Suppose a customer stops by and asks for a list of products and the numbers to contact to get them. Clearly, we have all the data for this in the database. Essentially, what we need is a single relation which has data from both the above relations. So, we do a join operation. Let's call the target relation ProductShops.

ProductShops

id	productName	shopId	shopName	contact
13	Burger	3	BurgerLounge	9892389331
24	Cake	4	Monarch	6739383883
32	Steak	4	Monarch	6739383883
46	Pizza	1	WezCafe	1234509876

Now, we see that our target relation has everything that the customer asked for.

A join operation results in the creation of a target relation which will consist of all the attributes from both source relations aside from the join attribute of the second relation. That is, the total number of attributes in the target relation will be numAttrs(Relation_1) + numAttrs(Relation_2) - 1.

NITCbase also allows you to do a combination of join and project operations together in a single command to create a new target relation with the specified attributes from both relations. The associated commands are specified below.

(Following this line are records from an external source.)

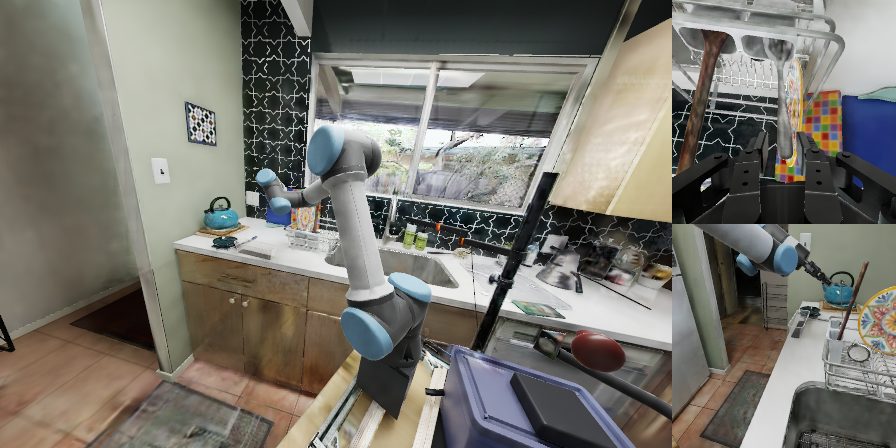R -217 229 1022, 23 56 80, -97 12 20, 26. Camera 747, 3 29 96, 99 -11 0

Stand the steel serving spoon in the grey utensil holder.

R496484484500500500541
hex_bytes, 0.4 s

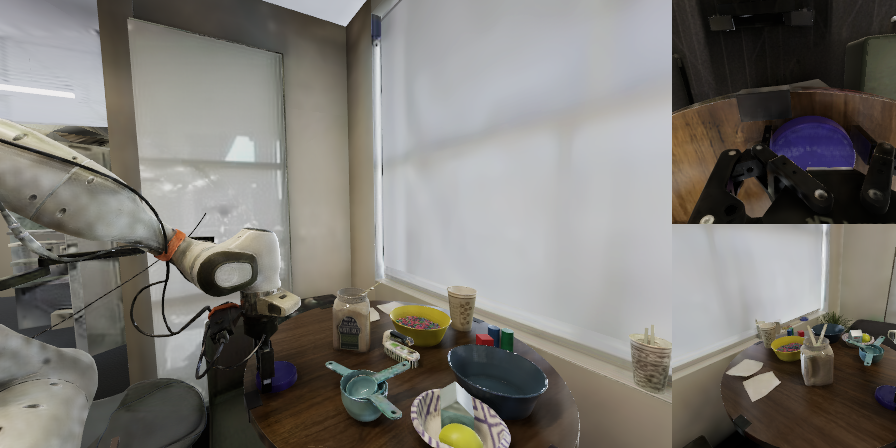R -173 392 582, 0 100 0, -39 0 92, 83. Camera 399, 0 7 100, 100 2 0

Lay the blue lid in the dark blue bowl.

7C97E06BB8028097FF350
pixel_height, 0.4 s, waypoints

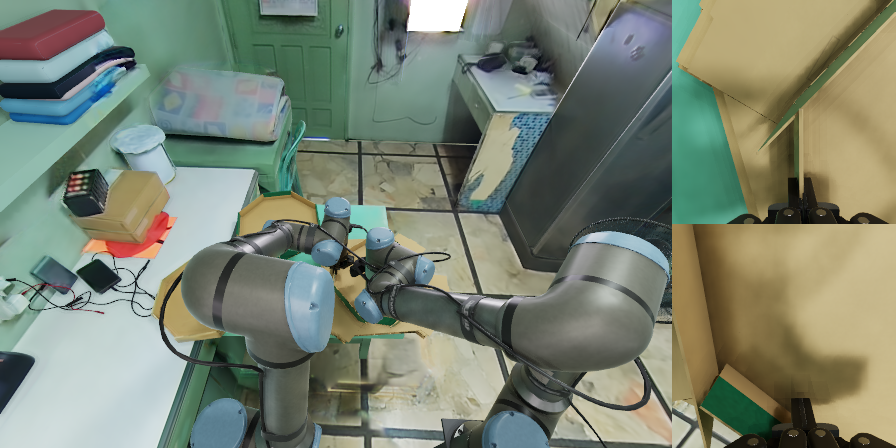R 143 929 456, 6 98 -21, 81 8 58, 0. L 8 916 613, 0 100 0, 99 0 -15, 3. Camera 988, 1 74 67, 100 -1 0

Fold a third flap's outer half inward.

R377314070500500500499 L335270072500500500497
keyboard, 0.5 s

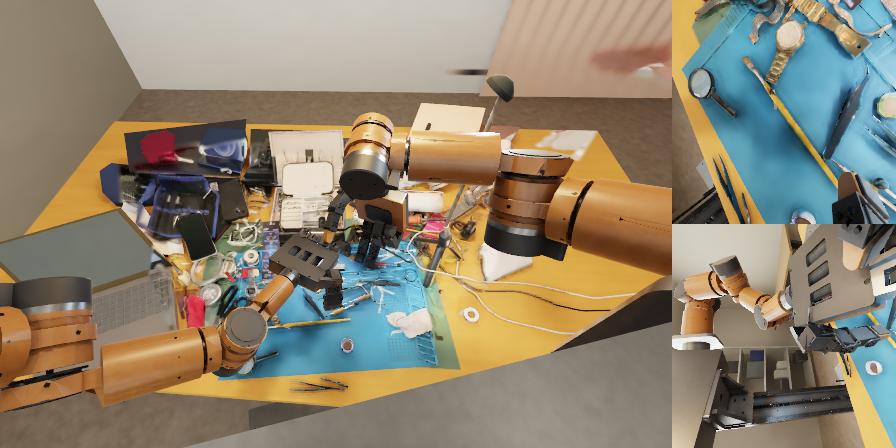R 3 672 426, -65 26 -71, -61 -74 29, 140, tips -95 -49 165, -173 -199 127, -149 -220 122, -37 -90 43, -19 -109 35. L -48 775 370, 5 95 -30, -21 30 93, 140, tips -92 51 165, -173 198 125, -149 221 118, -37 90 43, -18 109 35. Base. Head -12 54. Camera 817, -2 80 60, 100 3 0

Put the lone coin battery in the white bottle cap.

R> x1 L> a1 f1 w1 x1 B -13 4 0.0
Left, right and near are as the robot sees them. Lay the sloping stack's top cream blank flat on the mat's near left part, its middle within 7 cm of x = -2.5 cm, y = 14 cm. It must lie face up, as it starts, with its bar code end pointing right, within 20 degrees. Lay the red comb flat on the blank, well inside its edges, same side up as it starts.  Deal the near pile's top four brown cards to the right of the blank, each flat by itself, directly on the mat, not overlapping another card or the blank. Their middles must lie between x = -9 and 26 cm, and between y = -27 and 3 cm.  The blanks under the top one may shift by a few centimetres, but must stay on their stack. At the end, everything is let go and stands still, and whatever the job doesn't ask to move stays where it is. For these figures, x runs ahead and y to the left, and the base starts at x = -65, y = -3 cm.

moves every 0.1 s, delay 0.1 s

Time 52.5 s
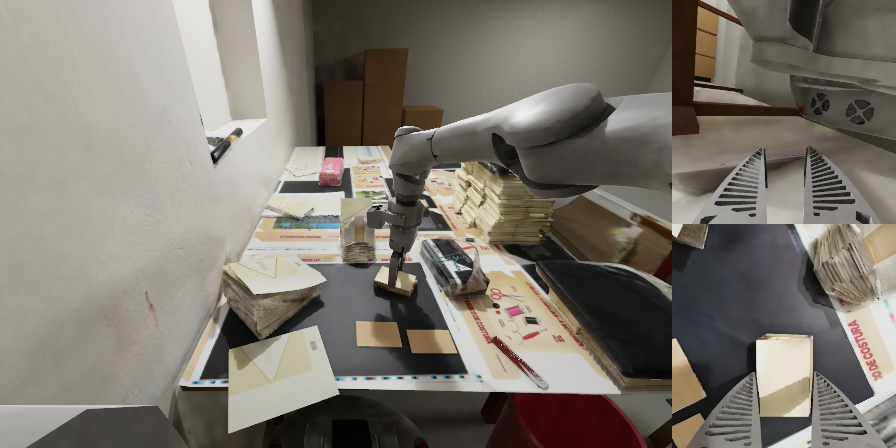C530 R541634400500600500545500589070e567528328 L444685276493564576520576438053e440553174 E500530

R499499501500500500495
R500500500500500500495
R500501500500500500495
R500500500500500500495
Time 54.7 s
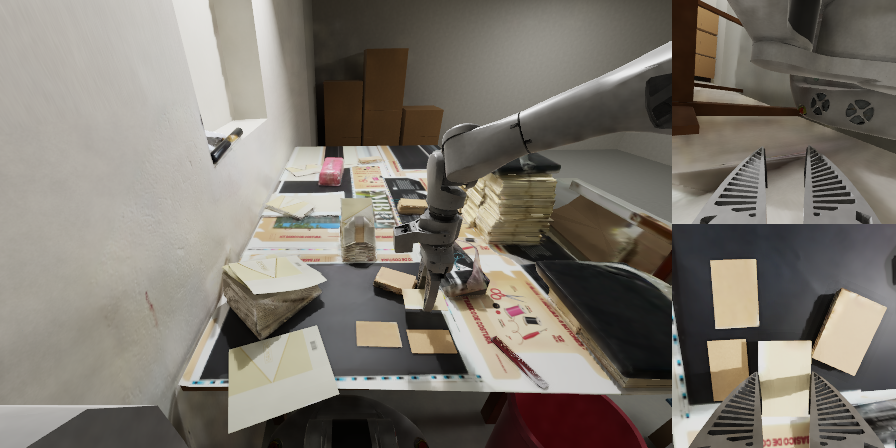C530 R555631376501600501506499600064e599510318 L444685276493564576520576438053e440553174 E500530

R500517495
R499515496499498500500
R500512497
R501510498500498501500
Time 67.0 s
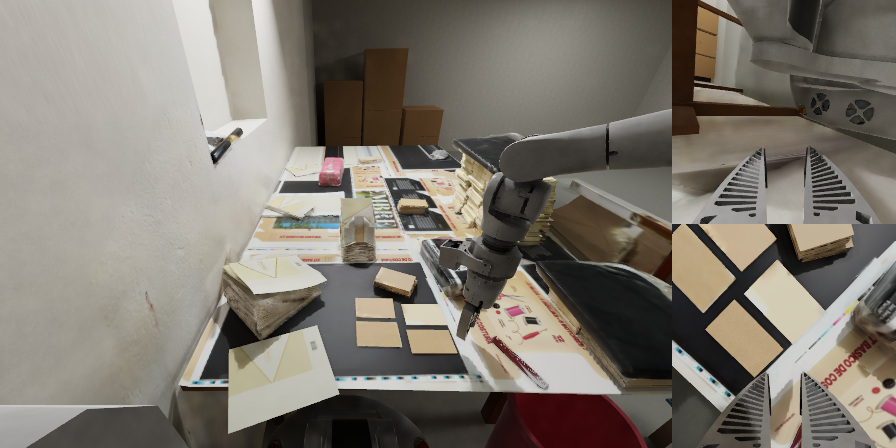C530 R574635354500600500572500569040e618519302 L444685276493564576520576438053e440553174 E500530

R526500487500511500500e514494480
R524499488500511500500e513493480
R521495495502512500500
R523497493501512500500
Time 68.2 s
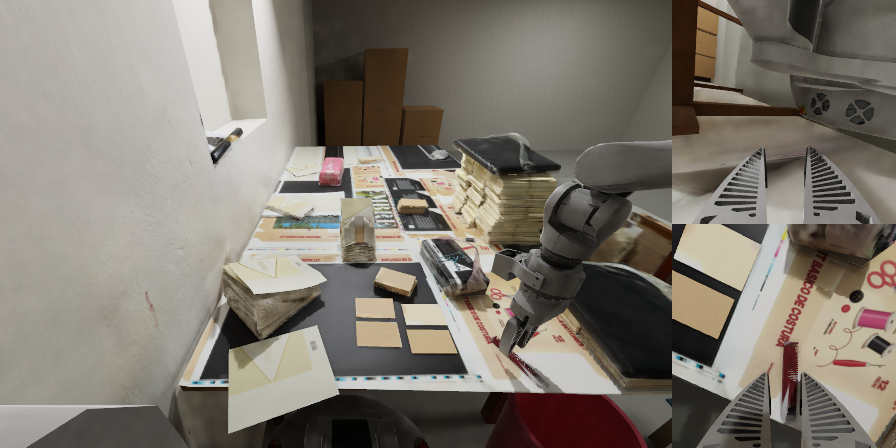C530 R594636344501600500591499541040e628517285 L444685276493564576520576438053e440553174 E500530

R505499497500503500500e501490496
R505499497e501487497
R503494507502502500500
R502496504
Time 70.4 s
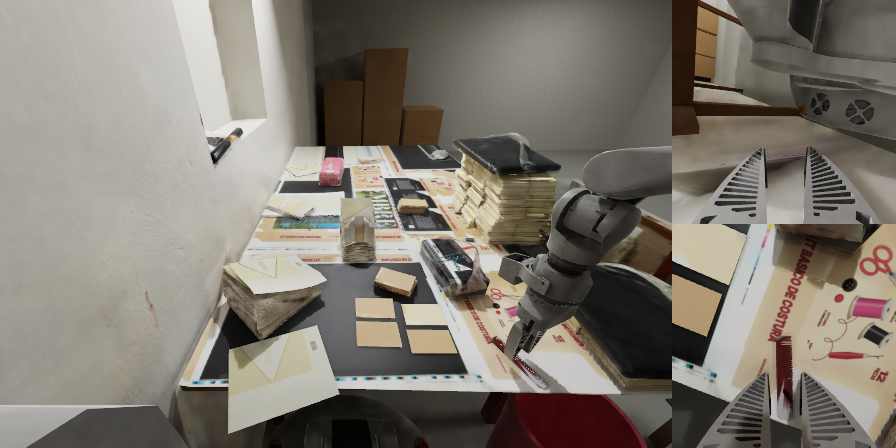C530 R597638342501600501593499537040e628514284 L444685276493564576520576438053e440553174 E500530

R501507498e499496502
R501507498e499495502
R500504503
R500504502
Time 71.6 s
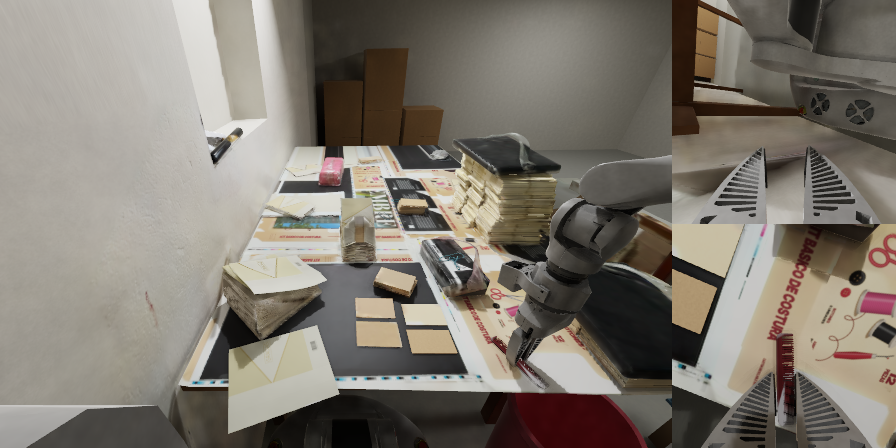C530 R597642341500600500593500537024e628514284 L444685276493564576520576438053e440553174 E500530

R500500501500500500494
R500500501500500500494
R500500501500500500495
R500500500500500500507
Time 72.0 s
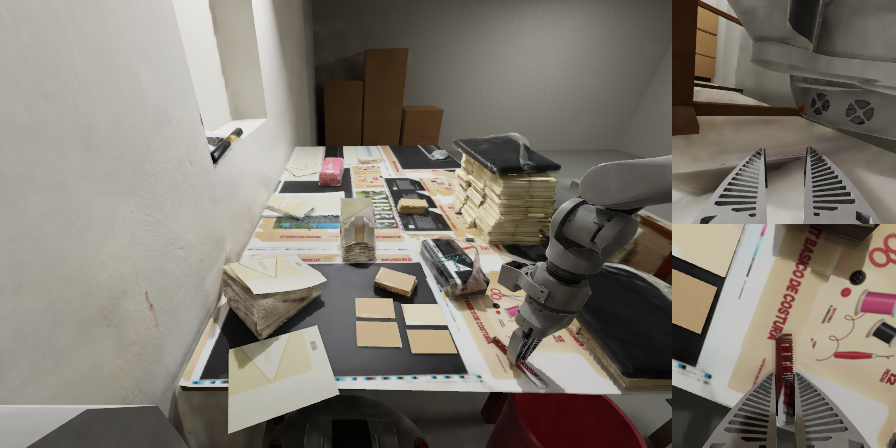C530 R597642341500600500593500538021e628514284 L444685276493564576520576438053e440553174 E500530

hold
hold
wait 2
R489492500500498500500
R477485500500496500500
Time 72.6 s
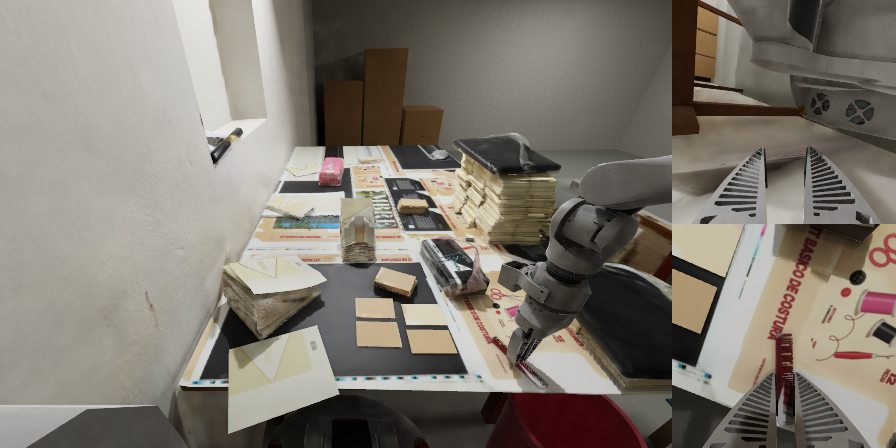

Frontend User Interface Command	Operation
SELECT * FROM Rel1 JOIN Rel2 INTO TargetRel WHERE Rel1.Attr1 = Rel2.Attr2	join
SELECT Attr1,Attr2 FROM Rel1 JOIN Rel2 INTO TargetRel WHERE Rel1.Attr1 = Rel2.Attr2	join + project

Q. Consider we have two relations Events(id NUM, title STR, location STR) and Locations(name STR, capacity NUM). Here, Events.location and Locations.name are common between the two relations. We run the following commands in NITCbase.

OPEN TABLE Events;
SELECT * FROM Events INTO Lectures WHERE location=ELHC;
OPEN TABLE Locations;
OPEN TABLE Lectures;
SELECT title, location, capacity FROM Lectures JOIN Locations INTO LectureCapacities WHERE Lectures.location = Locations.name;

What are the attribute cache entries for the relation LectureCapacities?
Suppose we add a relation Participants with attributes (regNo: NUM, eventTitle: STR). Write commands to filter the regNo of all the participants who are attending events happening in the location Auditorium.

(click to view answer)

Answer

RelName	AttributeName	AttributeType	PrimaryFlag	RootBlock	Offset
LectureCapacities	title	STR	-	-1	0
LectureCapacities	location	STR	-	-1	1
LectureCapacities	capacity	NUM	-	-1	2

OPEN TABLE Events;
OPEN TABLE Participants;
SELECT regNo,location FROM Participants JOIN Events INTO ParticipantLocations WHERE Participants.eventTitle = Events.title;
OPEN TABLE ParticipantLocations;
SELECT regNo FROM ParticipantLocations INTO AuditoriumParticipants WHERE location=Auditorium;

To do a join operation, we fetch every record from the first relation one by one. For every record, we do a search operation on the second relation to fetch the records that have the specified attribute value equal to the value in the record from the first relation. For every record of the first relation, there will be a set of search calls to the second relation to fetch all records that match on the common attribute.

Suppose that we are performing a join operation on a certain attribute between Relation_1 and Relation_2. Let Relation_1 have $m$ tuples and Relation_2 have $n$ tuples. If we were to do a linear search on the second relation to find the matching records, the join operation would have an overall complexity of $O(mn)$ . However, if an index was present on the second relation, then we would be able to do a B+ search to find the matching records. This reduces the complexity of the join operation to $O(m\log{n} + n)$ .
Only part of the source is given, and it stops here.